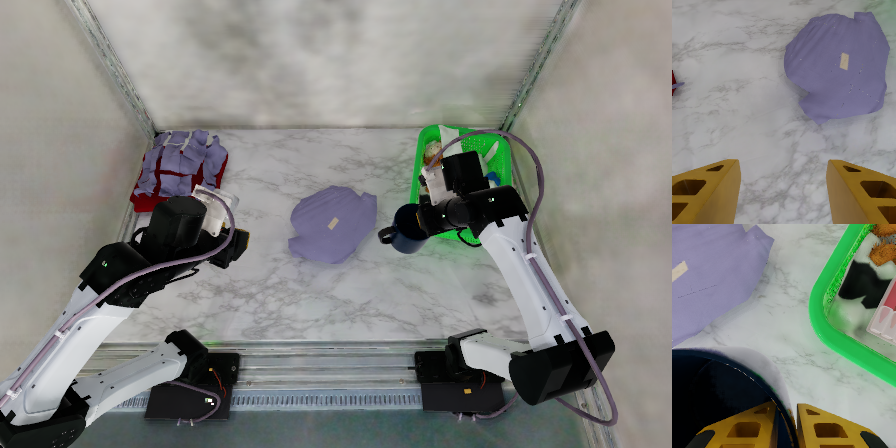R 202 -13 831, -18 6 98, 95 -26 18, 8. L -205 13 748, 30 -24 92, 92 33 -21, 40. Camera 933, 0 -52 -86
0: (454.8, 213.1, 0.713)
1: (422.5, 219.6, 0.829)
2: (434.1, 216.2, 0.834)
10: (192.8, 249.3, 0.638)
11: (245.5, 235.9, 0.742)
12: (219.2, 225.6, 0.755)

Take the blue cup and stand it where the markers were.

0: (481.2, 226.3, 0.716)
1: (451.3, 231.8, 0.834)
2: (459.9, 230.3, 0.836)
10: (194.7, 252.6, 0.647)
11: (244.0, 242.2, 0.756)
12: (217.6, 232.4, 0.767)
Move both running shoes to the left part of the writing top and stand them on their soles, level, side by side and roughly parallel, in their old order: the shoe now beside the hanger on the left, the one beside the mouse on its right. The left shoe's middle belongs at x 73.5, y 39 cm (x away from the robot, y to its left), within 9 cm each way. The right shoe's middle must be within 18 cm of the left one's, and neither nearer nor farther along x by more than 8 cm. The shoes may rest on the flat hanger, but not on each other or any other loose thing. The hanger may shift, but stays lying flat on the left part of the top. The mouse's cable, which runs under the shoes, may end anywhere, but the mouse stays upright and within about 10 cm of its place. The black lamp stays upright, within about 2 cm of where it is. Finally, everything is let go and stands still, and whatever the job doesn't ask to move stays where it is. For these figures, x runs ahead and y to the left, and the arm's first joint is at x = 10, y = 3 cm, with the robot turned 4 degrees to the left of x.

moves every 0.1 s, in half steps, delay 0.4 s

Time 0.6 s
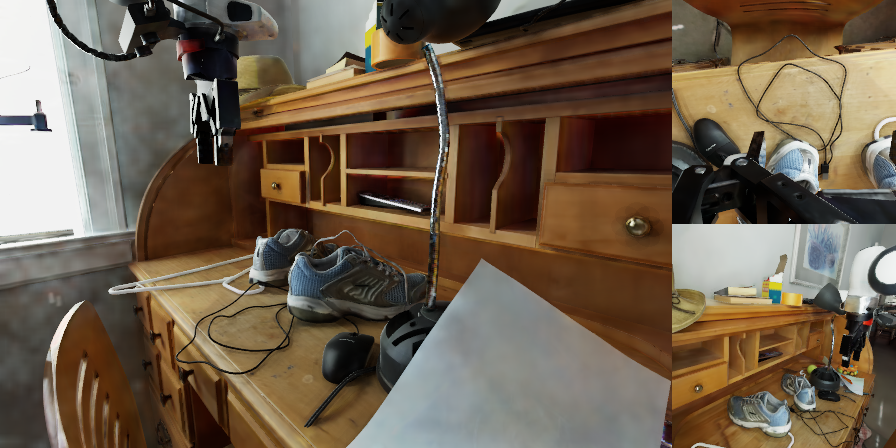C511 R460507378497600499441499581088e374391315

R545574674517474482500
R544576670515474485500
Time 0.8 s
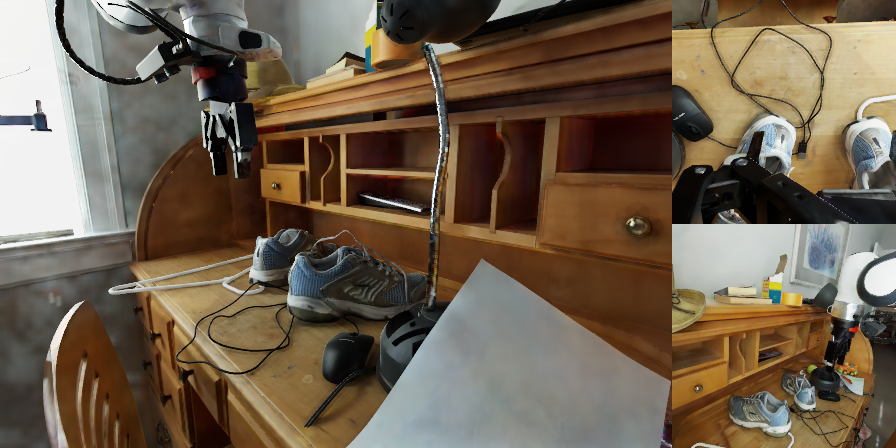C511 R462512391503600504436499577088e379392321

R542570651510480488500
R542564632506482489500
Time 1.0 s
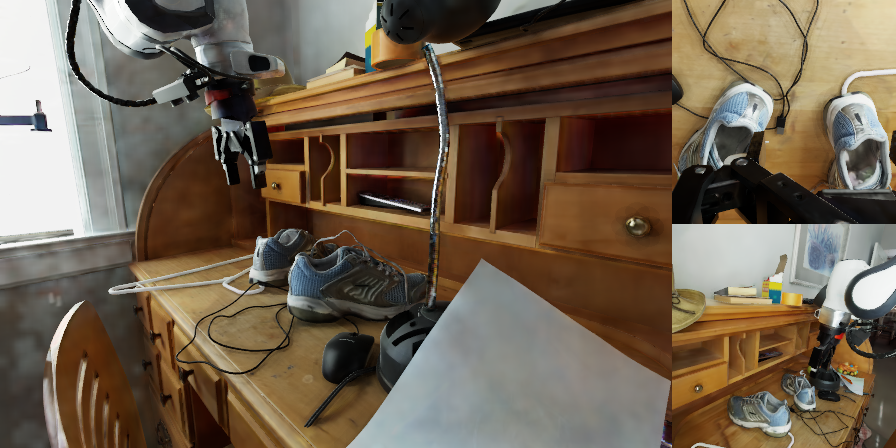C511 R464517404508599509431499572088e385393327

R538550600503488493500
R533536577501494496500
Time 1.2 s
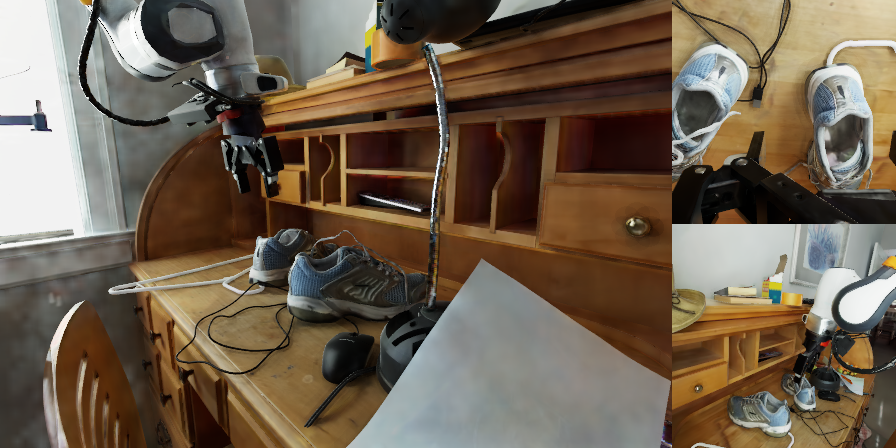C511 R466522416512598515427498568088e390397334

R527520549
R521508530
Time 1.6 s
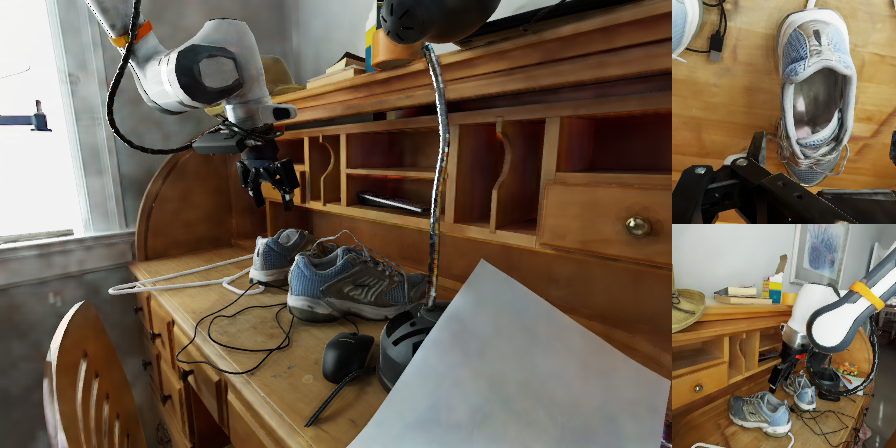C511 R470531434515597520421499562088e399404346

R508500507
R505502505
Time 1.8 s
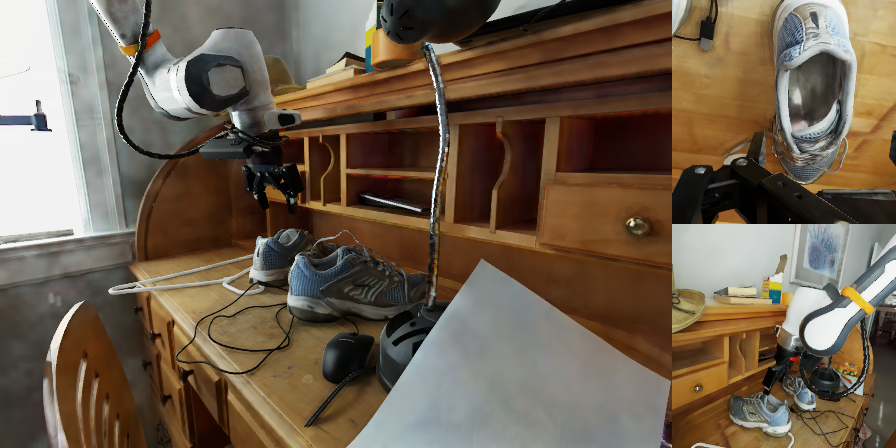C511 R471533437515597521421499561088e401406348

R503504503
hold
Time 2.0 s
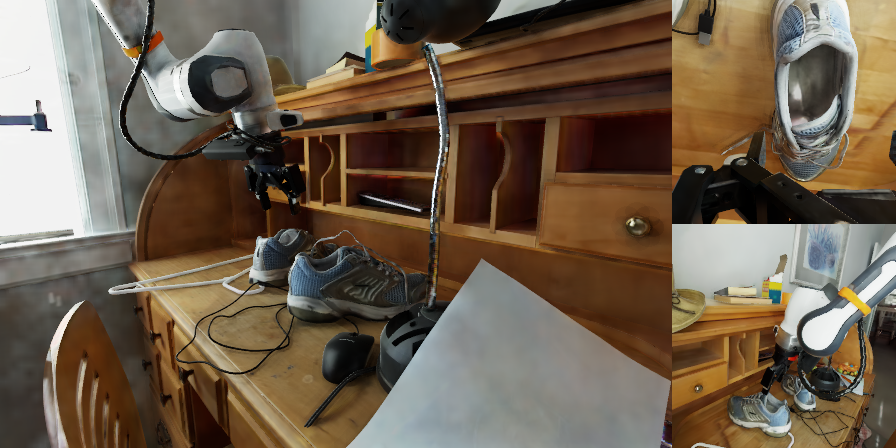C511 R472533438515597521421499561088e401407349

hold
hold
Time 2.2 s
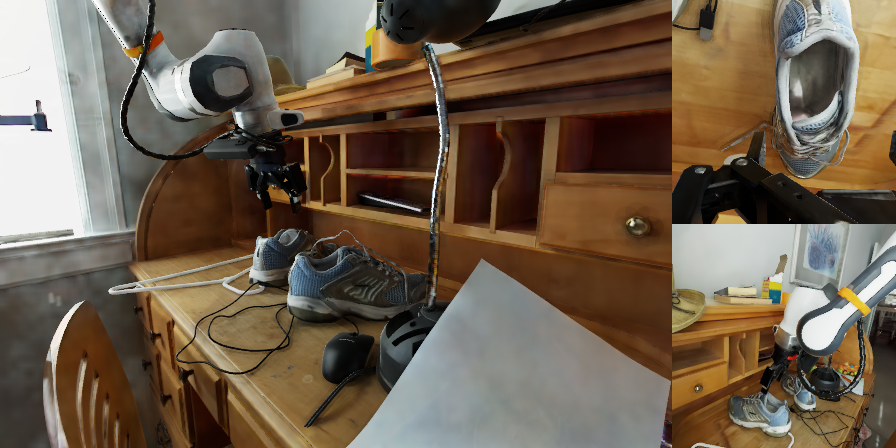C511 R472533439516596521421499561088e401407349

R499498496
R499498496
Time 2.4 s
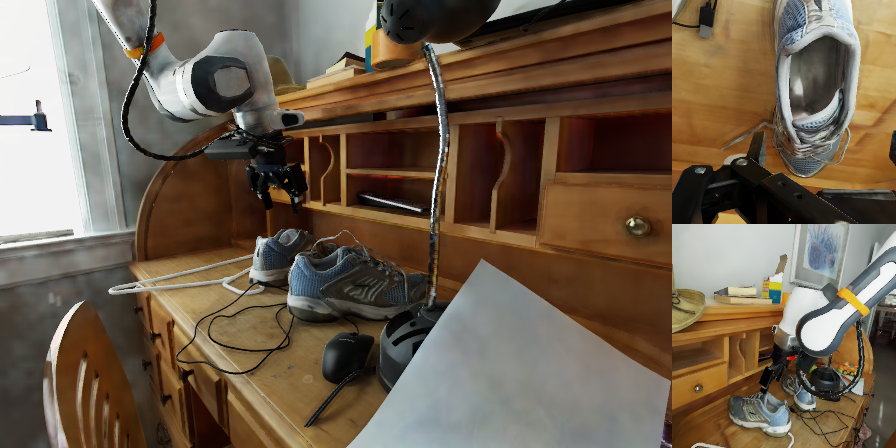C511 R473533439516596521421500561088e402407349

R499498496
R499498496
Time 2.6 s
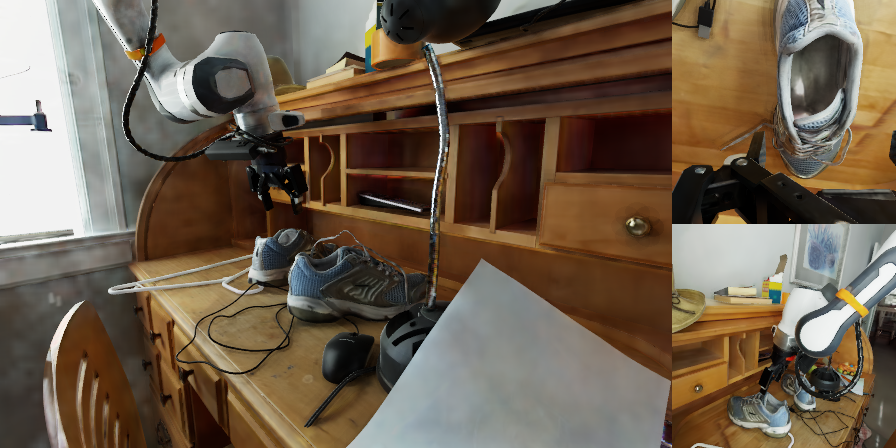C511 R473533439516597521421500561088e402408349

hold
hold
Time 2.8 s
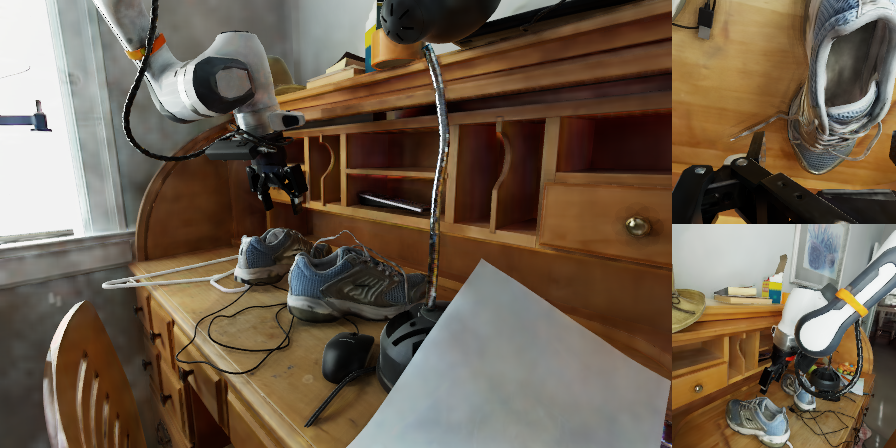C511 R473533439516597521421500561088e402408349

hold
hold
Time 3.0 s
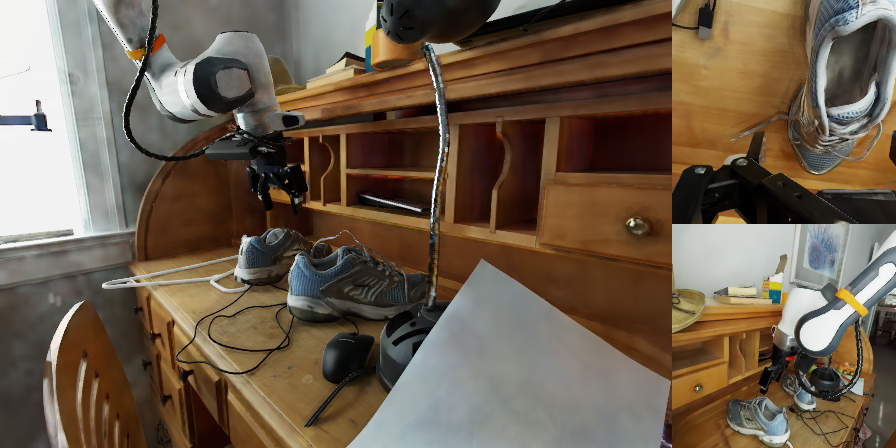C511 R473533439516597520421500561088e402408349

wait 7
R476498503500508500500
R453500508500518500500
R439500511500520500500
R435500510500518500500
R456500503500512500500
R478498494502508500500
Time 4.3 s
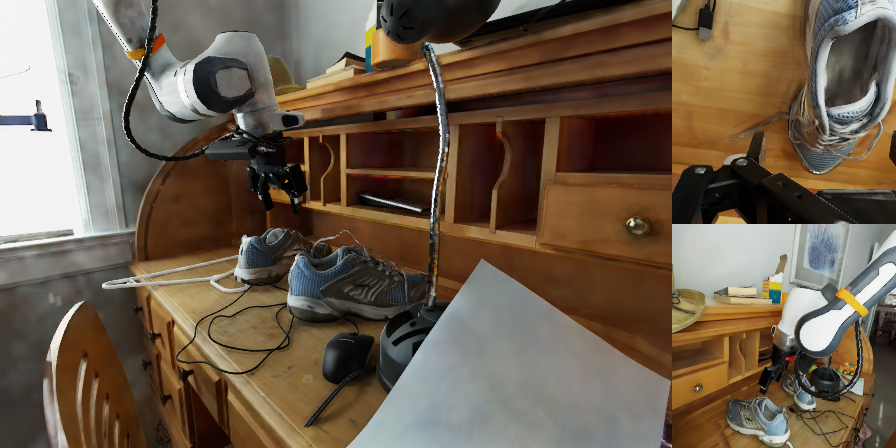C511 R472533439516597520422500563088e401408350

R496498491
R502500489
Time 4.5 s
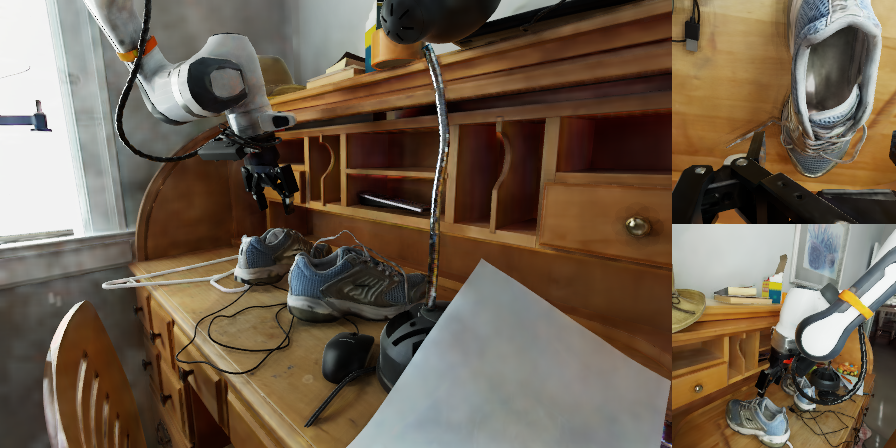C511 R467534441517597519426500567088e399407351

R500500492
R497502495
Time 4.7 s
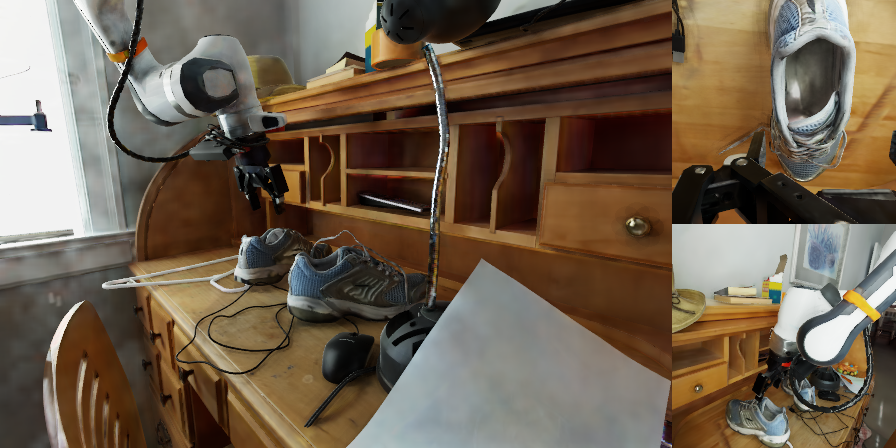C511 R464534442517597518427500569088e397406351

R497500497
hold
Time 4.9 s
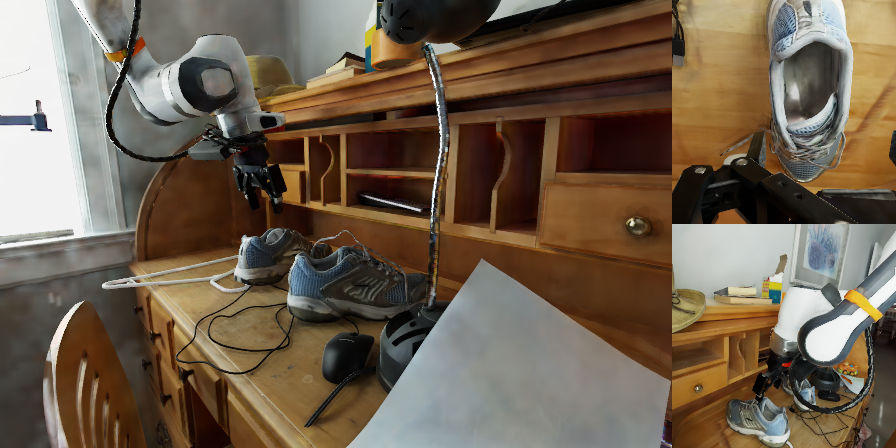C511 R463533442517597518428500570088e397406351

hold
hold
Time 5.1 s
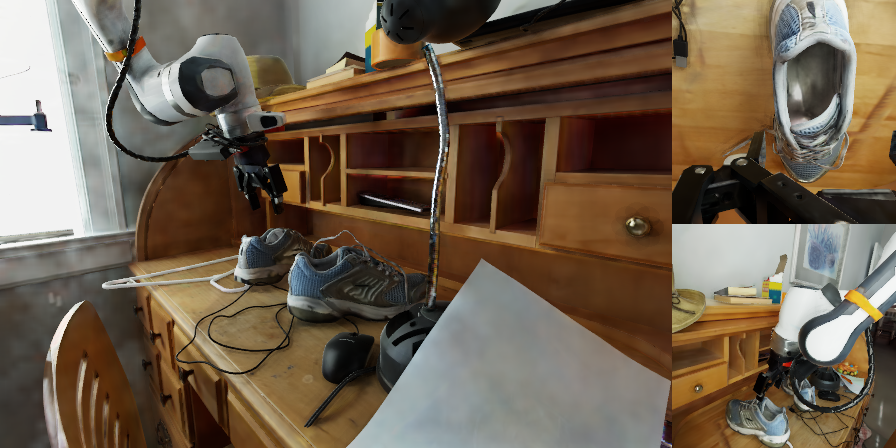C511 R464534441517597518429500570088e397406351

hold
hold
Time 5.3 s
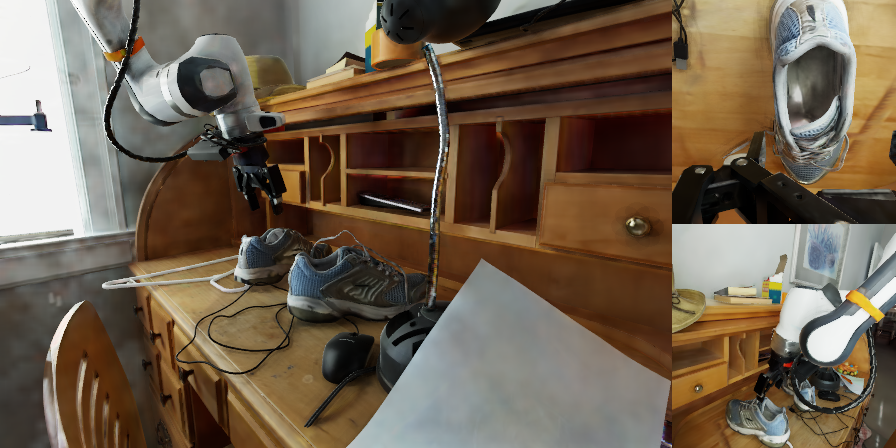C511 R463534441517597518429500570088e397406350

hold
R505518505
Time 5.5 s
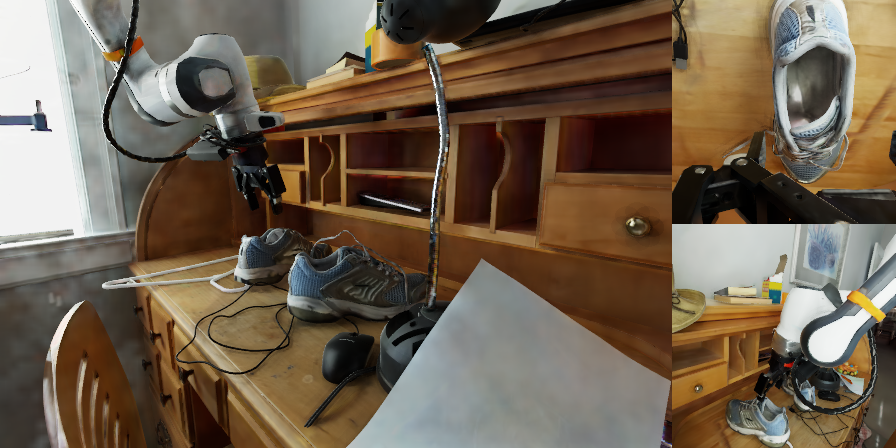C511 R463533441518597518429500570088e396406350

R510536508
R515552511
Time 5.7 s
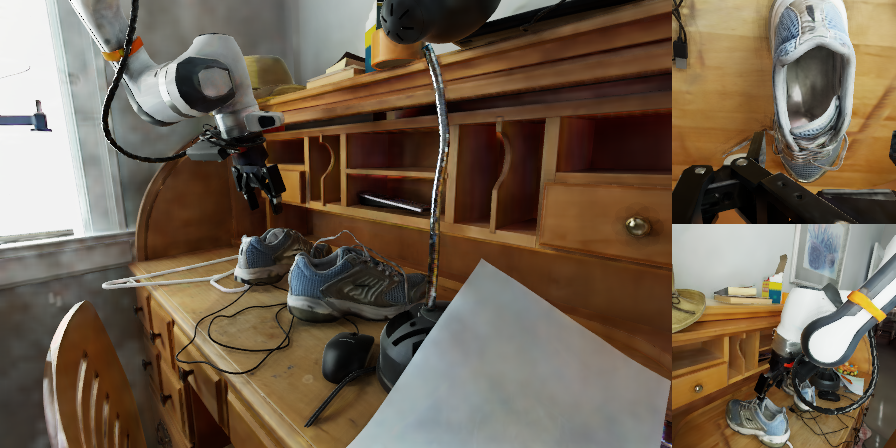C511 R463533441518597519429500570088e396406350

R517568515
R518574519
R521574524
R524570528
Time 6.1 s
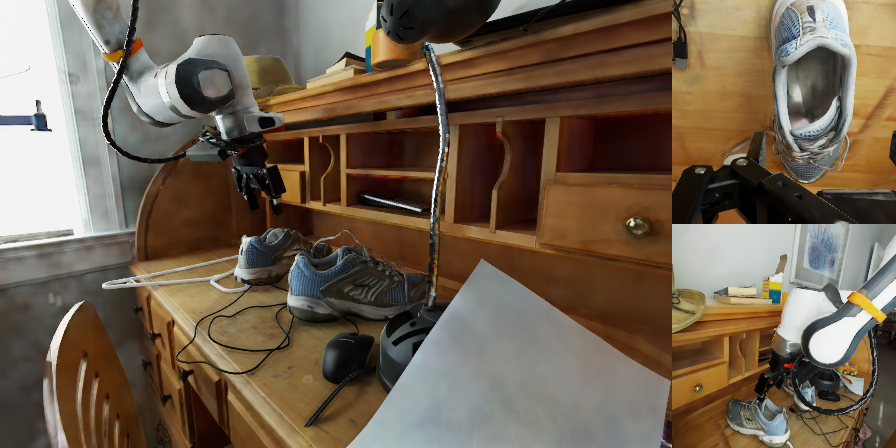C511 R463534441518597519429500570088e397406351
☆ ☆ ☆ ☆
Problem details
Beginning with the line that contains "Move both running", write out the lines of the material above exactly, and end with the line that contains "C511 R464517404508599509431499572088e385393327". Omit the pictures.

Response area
Move both running shoes to the left part of the writing top and stand them on their soles, level, side by side and roughly parallel, in their old order: the shoe now beside the hanger on the left, the one beside the mouse on its right. The left shoe's middle belongs at x 73.5, y 39 cm (x away from the robot, y to its left), within 9 cm each way. The right shoe's middle must be within 18 cm of the left one's, and neither nearer nor farther along x by more than 8 cm. The shoes may rest on the flat hanger, but not on each other or any other loose thing. The hanger may shift, but stays lying flat on the left part of the top. The mouse's cable, which runs under the shoes, may end anywhere, but the mouse stays upright and within about 10 cm of its place. The black lamp stays upright, within about 2 cm of where it is. Finally, everything is let go and stands still, and whatever the job doesn't ask to move stays where it is. For these figures, x runs ahead and y to the left, and the arm's first joint is at x = 10, y = 3 cm, with the robot turned 4 degrees to the left of x.

moves every 0.1 s, in half steps, delay 0.4 s

Time 0.6 s
C511 R460507378497600499441499581088e374391315

R545574674517474482500
R544576670515474485500
Time 0.8 s
C511 R462512391503600504436499577088e379392321

R542570651510480488500
R542564632506482489500
Time 1.0 s
C511 R464517404508599509431499572088e385393327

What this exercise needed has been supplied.